これは、いったいどのようなことなのでしょう。新説は、次のように説明しています。胃に入った食べものは、胃粘膜から分泌される消化液で消化されますが、その消化液には強い酸性の塩酸が含まれています。そして、消化された食べものが小腸に送られる時は、塩酸も腸に送られます。しかし、腸にはアルカリ性の物質を分泌する細胞があり、胃液の塩酸を中和するので、ふつうは腸が傷つくことがありません。

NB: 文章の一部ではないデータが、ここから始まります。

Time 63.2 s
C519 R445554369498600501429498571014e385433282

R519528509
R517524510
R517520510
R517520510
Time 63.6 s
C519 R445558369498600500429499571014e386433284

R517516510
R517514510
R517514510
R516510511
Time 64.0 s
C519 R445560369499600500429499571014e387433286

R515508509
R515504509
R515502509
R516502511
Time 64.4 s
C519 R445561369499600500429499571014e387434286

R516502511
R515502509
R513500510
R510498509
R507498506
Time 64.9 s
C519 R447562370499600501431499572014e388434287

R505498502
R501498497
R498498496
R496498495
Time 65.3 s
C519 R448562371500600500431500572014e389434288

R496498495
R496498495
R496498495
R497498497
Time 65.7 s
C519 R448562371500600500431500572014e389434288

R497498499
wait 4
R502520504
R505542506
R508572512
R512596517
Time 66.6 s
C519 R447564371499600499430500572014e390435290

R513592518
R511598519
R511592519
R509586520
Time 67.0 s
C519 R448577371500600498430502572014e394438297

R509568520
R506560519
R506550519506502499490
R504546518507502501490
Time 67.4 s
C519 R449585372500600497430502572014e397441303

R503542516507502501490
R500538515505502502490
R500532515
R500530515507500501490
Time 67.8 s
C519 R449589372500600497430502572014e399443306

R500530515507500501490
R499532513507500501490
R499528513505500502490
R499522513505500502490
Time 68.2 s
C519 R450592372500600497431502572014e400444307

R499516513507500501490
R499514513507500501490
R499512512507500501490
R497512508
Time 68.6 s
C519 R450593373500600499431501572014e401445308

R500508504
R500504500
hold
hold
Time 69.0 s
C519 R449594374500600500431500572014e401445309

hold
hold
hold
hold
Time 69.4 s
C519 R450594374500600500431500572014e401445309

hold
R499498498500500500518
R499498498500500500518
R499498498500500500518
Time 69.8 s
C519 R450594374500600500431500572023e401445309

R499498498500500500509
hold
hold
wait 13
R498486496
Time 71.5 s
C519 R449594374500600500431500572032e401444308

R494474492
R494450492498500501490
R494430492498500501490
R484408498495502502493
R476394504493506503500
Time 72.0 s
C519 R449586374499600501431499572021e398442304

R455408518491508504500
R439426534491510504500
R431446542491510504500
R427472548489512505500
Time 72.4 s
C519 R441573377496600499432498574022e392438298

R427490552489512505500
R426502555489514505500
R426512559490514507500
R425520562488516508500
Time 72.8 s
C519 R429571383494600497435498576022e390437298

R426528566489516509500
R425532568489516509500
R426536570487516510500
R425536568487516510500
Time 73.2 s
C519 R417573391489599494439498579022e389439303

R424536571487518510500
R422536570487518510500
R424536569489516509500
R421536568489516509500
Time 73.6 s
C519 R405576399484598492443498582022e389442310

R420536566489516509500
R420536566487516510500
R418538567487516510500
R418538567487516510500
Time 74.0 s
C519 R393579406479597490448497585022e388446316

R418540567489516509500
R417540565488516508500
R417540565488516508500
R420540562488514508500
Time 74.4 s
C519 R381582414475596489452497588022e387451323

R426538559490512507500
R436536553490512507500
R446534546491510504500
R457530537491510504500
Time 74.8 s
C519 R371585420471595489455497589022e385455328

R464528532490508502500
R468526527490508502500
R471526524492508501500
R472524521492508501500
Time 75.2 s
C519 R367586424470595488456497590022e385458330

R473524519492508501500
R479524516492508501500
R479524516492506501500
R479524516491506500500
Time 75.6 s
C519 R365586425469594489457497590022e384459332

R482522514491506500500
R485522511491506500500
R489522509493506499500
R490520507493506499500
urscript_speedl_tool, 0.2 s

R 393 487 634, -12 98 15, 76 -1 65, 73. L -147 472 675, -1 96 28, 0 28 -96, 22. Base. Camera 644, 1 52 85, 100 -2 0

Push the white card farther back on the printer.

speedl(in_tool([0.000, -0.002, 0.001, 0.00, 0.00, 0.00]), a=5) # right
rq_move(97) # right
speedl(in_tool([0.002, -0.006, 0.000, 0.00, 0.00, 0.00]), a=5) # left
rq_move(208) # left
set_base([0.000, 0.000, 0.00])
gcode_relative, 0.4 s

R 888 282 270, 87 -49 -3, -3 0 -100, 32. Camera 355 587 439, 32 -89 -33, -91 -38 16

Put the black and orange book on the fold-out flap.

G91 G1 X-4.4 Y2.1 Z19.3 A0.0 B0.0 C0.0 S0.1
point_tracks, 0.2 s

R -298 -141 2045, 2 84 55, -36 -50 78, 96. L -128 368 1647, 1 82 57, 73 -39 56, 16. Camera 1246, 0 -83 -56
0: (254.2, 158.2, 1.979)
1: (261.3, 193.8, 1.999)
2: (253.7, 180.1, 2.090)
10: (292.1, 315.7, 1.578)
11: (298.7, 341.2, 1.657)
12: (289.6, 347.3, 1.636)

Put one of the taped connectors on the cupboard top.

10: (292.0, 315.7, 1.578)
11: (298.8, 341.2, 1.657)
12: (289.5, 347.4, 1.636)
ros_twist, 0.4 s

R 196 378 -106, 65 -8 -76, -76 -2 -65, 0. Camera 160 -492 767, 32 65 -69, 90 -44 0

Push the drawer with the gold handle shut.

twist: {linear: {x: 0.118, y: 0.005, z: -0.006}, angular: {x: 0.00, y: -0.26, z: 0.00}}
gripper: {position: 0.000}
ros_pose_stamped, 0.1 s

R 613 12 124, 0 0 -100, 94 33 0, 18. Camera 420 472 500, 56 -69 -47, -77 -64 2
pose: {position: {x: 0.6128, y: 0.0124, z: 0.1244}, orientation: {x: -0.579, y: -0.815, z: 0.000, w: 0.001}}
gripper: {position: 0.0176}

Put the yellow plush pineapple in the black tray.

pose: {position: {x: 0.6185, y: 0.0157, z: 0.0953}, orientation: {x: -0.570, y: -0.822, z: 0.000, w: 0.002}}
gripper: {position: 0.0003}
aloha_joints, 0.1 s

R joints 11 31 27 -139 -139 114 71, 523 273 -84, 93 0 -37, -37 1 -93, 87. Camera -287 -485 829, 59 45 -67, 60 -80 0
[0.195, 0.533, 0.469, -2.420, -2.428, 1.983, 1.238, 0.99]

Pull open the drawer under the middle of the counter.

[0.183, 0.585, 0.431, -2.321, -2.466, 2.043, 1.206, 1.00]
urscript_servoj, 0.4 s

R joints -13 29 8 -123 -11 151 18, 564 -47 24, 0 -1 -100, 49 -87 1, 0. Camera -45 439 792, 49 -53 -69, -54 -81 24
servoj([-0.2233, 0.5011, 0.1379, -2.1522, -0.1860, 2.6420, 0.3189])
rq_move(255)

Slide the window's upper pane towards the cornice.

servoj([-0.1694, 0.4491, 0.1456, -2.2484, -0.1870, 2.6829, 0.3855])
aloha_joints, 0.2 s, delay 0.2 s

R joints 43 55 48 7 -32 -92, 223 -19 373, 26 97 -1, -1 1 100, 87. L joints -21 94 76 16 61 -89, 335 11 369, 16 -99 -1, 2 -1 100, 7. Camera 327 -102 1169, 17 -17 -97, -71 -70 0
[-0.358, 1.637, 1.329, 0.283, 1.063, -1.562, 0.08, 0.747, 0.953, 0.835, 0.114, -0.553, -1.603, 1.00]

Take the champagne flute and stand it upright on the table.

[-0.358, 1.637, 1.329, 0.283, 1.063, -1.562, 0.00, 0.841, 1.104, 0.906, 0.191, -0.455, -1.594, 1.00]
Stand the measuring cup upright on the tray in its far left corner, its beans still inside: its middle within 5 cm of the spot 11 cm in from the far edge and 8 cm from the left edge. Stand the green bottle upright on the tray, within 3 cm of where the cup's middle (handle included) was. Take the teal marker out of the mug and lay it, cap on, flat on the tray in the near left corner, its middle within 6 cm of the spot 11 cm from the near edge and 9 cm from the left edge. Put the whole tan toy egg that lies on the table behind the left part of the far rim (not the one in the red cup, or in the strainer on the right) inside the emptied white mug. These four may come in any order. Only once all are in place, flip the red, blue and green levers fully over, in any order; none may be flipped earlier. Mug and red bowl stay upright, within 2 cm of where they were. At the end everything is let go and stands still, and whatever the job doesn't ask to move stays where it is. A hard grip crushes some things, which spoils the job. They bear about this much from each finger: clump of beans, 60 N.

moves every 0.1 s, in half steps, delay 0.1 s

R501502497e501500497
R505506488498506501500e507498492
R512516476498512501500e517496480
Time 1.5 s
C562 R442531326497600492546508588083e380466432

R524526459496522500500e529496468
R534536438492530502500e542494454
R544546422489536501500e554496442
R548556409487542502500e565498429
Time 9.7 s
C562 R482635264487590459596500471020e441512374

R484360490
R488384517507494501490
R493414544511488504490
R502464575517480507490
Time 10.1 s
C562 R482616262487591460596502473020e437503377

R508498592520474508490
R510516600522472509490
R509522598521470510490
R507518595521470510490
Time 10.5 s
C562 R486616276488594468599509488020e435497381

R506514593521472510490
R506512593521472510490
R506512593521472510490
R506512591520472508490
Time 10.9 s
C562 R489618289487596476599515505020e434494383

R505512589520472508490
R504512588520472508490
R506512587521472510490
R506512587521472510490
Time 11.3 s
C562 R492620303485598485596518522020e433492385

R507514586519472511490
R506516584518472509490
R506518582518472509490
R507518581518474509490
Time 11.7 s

ところが、胃液が多くなり過ぎたり、一度に大量の消化物が腸に届けられたりすると、中和がまにあわなくなってしまいます。すると、腸のセンサーが働き、これ以上消化物を送らないように胃に指令を出して動きを止めると同時に、脳にも痛みや不快感という形でシグナルを送ります。
これが、胃もたれ感につながるというのです。つまり、胃が働き過ぎて大量に消化物を腸に送り届けると、たとえ胃に食べものがなくても、胃もたれを感じるということです。
このタイプの胃もたれを持つ方は、胃の運動を高め、胃液の分泌を促進し消化を助ける「健胃薬」より、胃の働き過ぎで出すぎた胃酸を抑えるH2ブロッカーなどの「制酸剤」が有効です。
胃もたれには一般的な健胃薬を飲む方がほとんどでしょう。しかし、胸焼けを感じゃすい方などは、新タイプの胃もたれの可能性があるので、制酸剤を用いるほうが速やかに症状を緩和できるかもしれません。